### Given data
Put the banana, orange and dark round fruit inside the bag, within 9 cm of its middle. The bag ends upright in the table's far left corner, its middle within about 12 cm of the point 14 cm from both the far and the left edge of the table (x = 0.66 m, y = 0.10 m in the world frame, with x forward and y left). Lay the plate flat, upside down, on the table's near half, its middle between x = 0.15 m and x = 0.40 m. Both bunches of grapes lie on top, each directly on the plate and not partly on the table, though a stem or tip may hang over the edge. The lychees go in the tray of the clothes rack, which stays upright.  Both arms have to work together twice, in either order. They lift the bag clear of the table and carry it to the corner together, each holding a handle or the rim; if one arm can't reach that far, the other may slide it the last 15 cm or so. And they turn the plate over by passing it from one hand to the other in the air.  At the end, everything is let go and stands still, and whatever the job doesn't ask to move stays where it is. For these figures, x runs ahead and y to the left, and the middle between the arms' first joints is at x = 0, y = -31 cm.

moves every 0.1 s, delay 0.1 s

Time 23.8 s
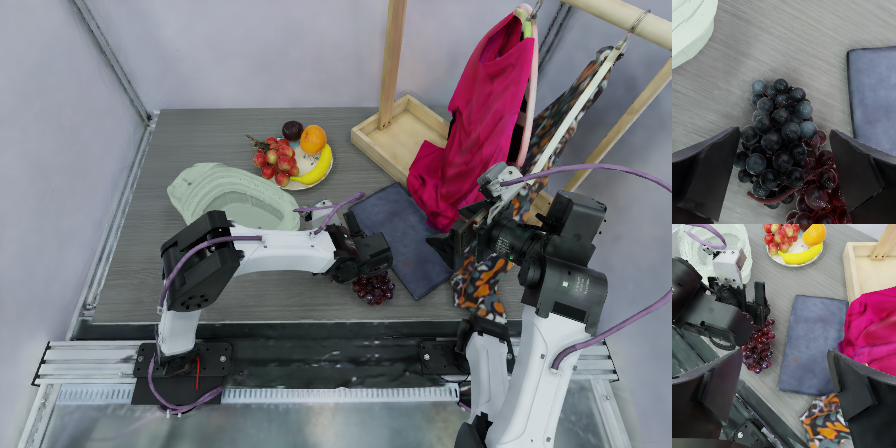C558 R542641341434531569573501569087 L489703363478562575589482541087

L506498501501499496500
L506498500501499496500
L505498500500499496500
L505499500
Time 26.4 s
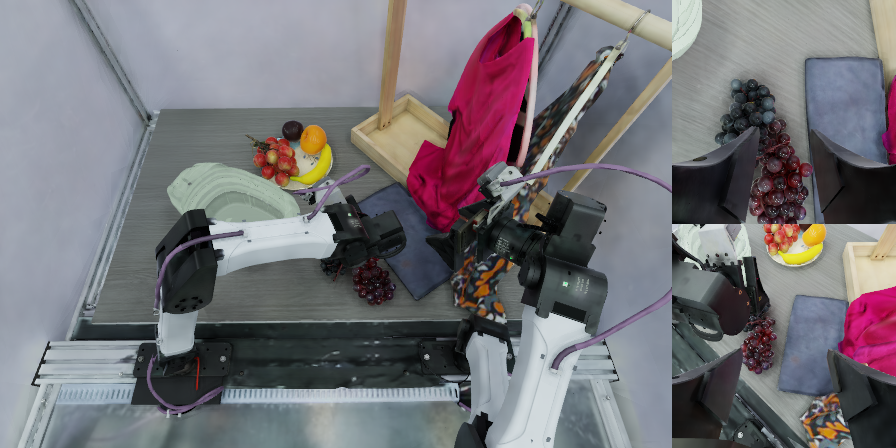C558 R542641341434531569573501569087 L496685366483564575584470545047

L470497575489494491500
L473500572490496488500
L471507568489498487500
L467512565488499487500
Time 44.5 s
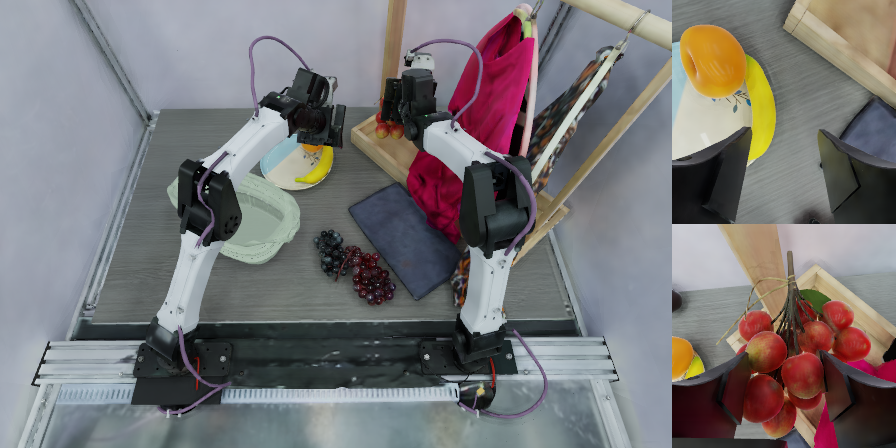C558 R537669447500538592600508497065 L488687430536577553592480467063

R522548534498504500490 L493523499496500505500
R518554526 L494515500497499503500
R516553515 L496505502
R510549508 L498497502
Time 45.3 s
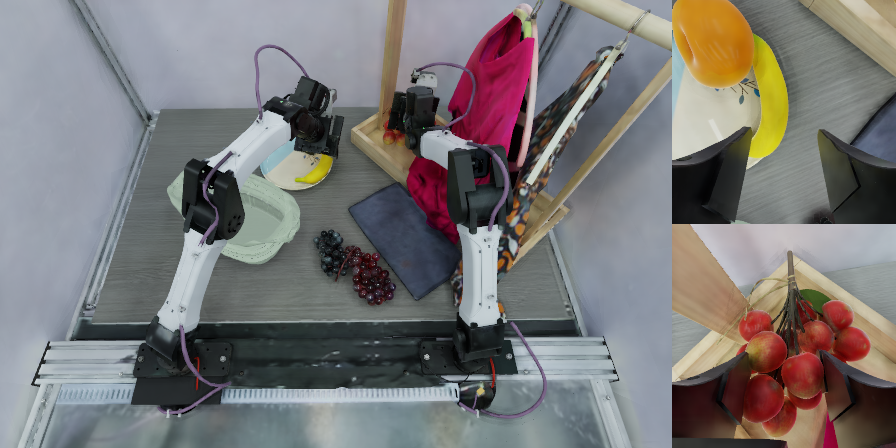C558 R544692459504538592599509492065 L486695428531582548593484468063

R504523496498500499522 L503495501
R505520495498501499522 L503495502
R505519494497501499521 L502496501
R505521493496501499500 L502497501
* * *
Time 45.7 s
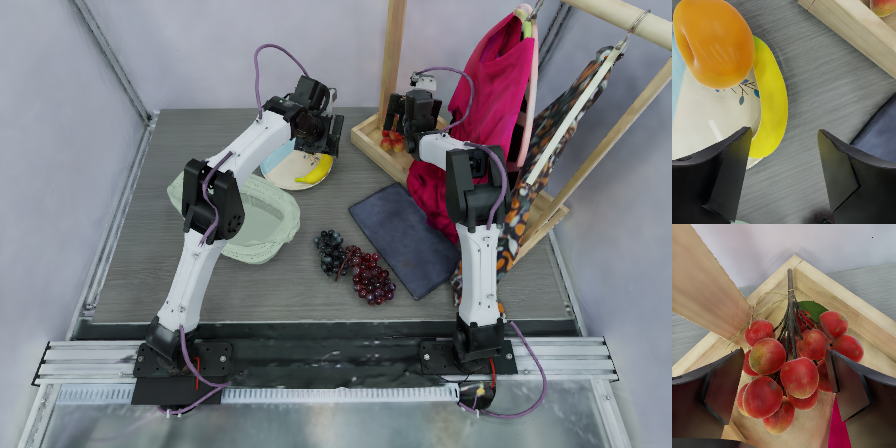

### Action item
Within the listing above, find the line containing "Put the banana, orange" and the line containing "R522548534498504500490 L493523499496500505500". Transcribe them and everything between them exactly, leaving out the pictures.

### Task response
Put the banana, orange and dark round fruit inside the bag, within 9 cm of its middle. The bag ends upright in the table's far left corner, its middle within about 12 cm of the point 14 cm from both the far and the left edge of the table (x = 0.66 m, y = 0.10 m in the world frame, with x forward and y left). Lay the plate flat, upside down, on the table's near half, its middle between x = 0.15 m and x = 0.40 m. Both bunches of grapes lie on top, each directly on the plate and not partly on the table, though a stem or tip may hang over the edge. The lychees go in the tray of the clothes rack, which stays upright.  Both arms have to work together twice, in either order. They lift the bag clear of the table and carry it to the corner together, each holding a handle or the rim; if one arm can't reach that far, the other may slide it the last 15 cm or so. And they turn the plate over by passing it from one hand to the other in the air.  At the end, everything is let go and stands still, and whatever the job doesn't ask to move stays where it is. For these figures, x runs ahead and y to the left, and the middle between the arms' first joints is at x = 0, y = -31 cm.

moves every 0.1 s, delay 0.1 s

Time 23.8 s
C558 R542641341434531569573501569087 L489703363478562575589482541087

L506498501501499496500
L506498500501499496500
L505498500500499496500
L505499500
Time 26.4 s
C558 R542641341434531569573501569087 L496685366483564575584470545047

L470497575489494491500
L473500572490496488500
L471507568489498487500
L467512565488499487500
Time 44.5 s
C558 R537669447500538592600508497065 L488687430536577553592480467063

R522548534498504500490 L493523499496500505500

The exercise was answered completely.